US 12,112,769 B2
System, user terminal, and method for providing automatic interpretation service based on speaker separation
Jeong Uk Bang, Daejeon (KR); Seung Yun, Daejeon (KR); Sang Hun Kim, Daejeon (KR); Min Kyu Lee, Daejeon (KR); and Joon Gyu Maeng, Daejeon (KR)
Assigned to Electronics and Telecommunications Research Institute, Daejeon (KR)
Filed by Electronics and Telecommunications Research Institute, Daejeon (KR)
Filed on Nov. 19, 2021, as Appl.
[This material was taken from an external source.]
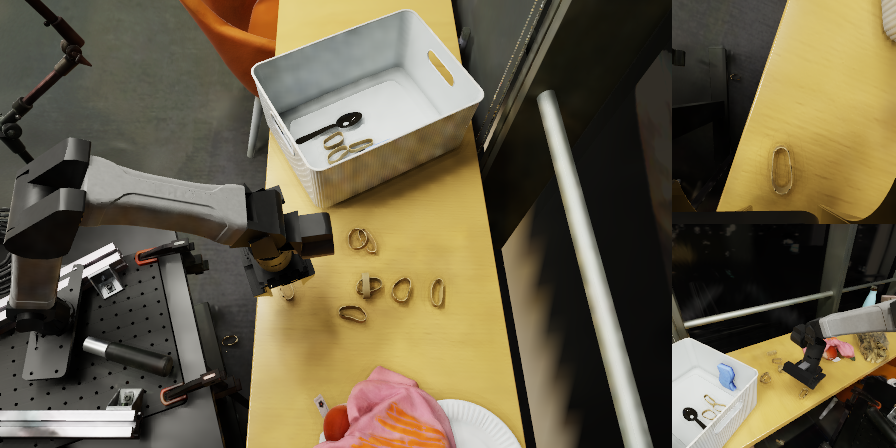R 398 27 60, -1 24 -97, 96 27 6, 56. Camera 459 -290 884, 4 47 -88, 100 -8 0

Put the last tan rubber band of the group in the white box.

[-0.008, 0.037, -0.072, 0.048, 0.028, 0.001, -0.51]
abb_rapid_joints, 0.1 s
No. 17/531,316.
Claims priority of application No. 10-2021-0000912 (KR), filed on Jan. 5, 2021; and application No. 10-2021-0106300 (KR), filed on Aug. 11, 2021.
Prior Publication US 2022/0215857 A1, Jul. 7, 2022
Int. Cl. G10L 25/84 (2013.01); G06F 40/40 (2020.01); G06F 40/58 (2020.01); G10L 13/00 (2006.01); G10L 15/02 (2006.01); G10L 15/08 (2006.01); G10L 15/26 (2006.01); G10L 21/0208 (2013.01)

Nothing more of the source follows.